Originally Posted by Kat-M

let A be mxn matrix and B be the transpose of A. let P=BA. prove that A and P have the same null space and the same rank.

we only need to prove that the null space of A and P are equal, because then by the rank-nullity theorem they must also have the same rank.

if $Ax=0,$ then $Px=0$ and hence $\text{null}(A) \subseteq \text{null}(P).$ conversely, if $x \in \text{null}(P),$ then $Px=A^TAx=0,$ i.e. $Ax \in \text{null}(A^T)=(\text{col}(A))^{\perp}.$ hence $Ax \in \text{col(A)} \cap (\text{col}(A))^{\perp}=(0). \ \Box$
• Jan 10th 2009, 01:18 PM
Opalg
Quote:

Originally Posted by NonCommAlg
if $x \in \text{null}(P),$ then $Px=A^TAx=0,$ i.e. $Ax \in \text{null}(A^T)=(\text{col}(A))^{\perp}.$ hence $Ax \in \text{col(A)} \cap (\text{col}(A))^{\perp}=(0). \ \Box$

Alternatively, if $Px=A^{\textsc t}Ax=0$ then $(Ax)^{\textsc t}(Ax)= x^{\textsc t}A^{\textsc t}Ax = 0$ and so $Ax = 0$.
• Jan 10th 2009, 01:33 PM
NonCommAlg
Quote:

Originally Posted by Opalg

Alternatively, if $Px=A^{\textsc t}Ax=0$ then $(Ax)^{\textsc t}(Ax)= x^{\textsc t}A^{\textsc t}Ax = 0$ and so $Ax = 0$.

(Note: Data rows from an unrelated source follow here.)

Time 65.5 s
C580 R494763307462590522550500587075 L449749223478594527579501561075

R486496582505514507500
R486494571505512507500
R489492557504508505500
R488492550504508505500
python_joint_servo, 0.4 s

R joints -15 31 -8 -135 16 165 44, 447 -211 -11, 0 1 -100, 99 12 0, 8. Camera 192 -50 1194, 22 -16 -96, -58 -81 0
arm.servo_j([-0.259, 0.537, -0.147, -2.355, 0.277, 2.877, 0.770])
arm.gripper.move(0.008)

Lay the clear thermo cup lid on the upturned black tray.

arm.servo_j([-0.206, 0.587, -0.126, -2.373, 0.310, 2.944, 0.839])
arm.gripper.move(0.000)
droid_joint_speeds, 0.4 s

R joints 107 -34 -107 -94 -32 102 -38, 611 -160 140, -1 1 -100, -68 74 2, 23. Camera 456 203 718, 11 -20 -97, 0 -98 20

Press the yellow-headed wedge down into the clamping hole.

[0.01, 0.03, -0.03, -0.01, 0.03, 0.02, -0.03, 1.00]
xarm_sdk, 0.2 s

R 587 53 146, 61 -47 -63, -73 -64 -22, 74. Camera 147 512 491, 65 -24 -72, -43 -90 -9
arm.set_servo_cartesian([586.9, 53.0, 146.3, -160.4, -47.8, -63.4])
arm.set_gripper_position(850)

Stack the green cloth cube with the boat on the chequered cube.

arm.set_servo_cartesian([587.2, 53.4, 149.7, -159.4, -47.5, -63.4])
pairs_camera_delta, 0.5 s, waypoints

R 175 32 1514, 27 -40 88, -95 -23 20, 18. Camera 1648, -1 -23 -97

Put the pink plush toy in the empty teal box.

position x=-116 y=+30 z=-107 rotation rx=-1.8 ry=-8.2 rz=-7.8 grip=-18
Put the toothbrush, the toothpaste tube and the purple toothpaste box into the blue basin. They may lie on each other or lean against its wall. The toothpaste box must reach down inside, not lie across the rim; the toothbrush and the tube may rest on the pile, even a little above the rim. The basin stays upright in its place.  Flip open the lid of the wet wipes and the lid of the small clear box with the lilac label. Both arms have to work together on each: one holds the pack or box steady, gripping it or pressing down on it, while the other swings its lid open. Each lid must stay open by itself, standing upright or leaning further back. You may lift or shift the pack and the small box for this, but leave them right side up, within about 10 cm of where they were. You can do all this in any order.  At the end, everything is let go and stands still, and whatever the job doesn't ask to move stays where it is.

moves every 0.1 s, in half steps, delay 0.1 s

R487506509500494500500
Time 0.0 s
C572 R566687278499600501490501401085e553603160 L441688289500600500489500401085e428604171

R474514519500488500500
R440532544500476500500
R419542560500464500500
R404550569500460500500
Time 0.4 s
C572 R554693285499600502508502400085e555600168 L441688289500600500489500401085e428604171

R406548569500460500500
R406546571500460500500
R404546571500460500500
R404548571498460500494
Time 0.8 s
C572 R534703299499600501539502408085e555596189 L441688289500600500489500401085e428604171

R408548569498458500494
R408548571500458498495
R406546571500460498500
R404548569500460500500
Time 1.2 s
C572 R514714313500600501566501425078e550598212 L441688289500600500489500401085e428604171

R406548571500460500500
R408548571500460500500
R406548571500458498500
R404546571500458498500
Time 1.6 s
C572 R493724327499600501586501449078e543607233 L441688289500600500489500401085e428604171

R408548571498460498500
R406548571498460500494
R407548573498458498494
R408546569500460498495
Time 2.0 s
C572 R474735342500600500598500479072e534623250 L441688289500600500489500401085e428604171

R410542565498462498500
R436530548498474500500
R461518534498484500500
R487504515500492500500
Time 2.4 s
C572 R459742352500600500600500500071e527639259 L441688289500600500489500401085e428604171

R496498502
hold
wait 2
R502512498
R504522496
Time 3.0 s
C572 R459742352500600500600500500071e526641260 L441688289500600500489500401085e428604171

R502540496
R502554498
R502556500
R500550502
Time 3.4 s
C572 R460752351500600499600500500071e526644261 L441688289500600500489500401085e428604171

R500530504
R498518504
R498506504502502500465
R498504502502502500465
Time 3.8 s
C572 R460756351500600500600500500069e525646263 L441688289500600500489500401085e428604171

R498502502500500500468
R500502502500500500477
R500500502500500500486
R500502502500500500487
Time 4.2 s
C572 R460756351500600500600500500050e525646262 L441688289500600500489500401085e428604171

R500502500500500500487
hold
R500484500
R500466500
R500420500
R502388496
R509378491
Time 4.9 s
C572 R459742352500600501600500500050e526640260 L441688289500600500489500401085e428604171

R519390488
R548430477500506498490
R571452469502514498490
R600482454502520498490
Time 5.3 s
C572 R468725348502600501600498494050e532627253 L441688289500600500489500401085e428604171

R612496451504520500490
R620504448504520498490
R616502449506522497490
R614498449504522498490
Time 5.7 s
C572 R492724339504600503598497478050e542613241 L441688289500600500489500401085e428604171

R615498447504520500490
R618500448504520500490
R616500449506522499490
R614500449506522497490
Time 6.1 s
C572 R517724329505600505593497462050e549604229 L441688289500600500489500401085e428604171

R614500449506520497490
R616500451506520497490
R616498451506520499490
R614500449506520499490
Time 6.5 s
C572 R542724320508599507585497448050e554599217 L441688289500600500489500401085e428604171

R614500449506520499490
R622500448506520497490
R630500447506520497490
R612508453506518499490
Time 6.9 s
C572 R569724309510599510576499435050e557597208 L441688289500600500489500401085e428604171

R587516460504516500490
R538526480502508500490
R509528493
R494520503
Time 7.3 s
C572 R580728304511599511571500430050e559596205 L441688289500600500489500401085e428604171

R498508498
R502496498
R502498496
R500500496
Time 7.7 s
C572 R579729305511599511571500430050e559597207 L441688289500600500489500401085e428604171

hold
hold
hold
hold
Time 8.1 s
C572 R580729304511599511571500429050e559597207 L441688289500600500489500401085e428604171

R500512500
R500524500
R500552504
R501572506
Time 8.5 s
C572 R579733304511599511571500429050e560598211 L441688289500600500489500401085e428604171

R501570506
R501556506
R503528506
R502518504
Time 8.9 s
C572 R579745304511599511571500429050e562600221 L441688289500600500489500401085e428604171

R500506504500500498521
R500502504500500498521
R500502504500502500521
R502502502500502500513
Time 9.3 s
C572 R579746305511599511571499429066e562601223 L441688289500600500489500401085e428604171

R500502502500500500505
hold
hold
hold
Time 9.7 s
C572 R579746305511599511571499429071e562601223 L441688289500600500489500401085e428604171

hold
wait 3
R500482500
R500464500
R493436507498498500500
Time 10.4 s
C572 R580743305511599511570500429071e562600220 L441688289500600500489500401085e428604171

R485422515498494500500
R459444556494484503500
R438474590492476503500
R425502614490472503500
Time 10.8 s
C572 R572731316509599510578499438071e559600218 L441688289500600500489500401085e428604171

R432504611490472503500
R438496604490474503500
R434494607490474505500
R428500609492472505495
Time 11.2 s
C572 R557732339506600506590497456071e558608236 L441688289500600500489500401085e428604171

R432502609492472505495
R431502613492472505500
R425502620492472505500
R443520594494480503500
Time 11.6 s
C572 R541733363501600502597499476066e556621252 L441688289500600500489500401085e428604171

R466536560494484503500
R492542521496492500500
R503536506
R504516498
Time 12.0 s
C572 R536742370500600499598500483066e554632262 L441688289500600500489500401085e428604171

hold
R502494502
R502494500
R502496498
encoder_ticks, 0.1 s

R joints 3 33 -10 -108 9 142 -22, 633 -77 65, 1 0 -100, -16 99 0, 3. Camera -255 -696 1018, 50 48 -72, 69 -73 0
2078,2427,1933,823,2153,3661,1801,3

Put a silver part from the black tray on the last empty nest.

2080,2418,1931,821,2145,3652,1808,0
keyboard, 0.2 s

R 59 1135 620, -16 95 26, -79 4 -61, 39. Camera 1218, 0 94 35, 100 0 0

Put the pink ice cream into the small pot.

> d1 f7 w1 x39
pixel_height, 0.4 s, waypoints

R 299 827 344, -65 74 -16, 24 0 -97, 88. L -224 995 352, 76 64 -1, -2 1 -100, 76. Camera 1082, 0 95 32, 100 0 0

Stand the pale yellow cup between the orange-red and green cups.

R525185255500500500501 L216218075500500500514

that's certainly an easier way!
• Jan 10th 2009, 01:43 PM
Kat-M
Quote:

Originally Posted by NonCommAlg
we only need to prove that the null space of A and P are equal, because then by the rank-nullity theorem they must also have the same rank.

if $Ax=0,$ then $Px=0$ and hence $\text{null}(A) \subseteq \text{null}(P).$ conversely, if $x \in \text{null}(P),$ then $Px=A^TAx=0,$ i.e. $Ax \in \text{null}(A^T)=(\text{col}(A))^{\perp}.$ hence $Ax \in \text{col(A)} \cap (\text{col}(A))^{\perp}=(0). \ \Box$

i am trying to see why $\text{null}(A^T)=(\text{col}(A))^{\perp}.$. could you also help me with this?
• Jan 10th 2009, 03:05 PM
HallsofIvy
Then look at Opalg's response.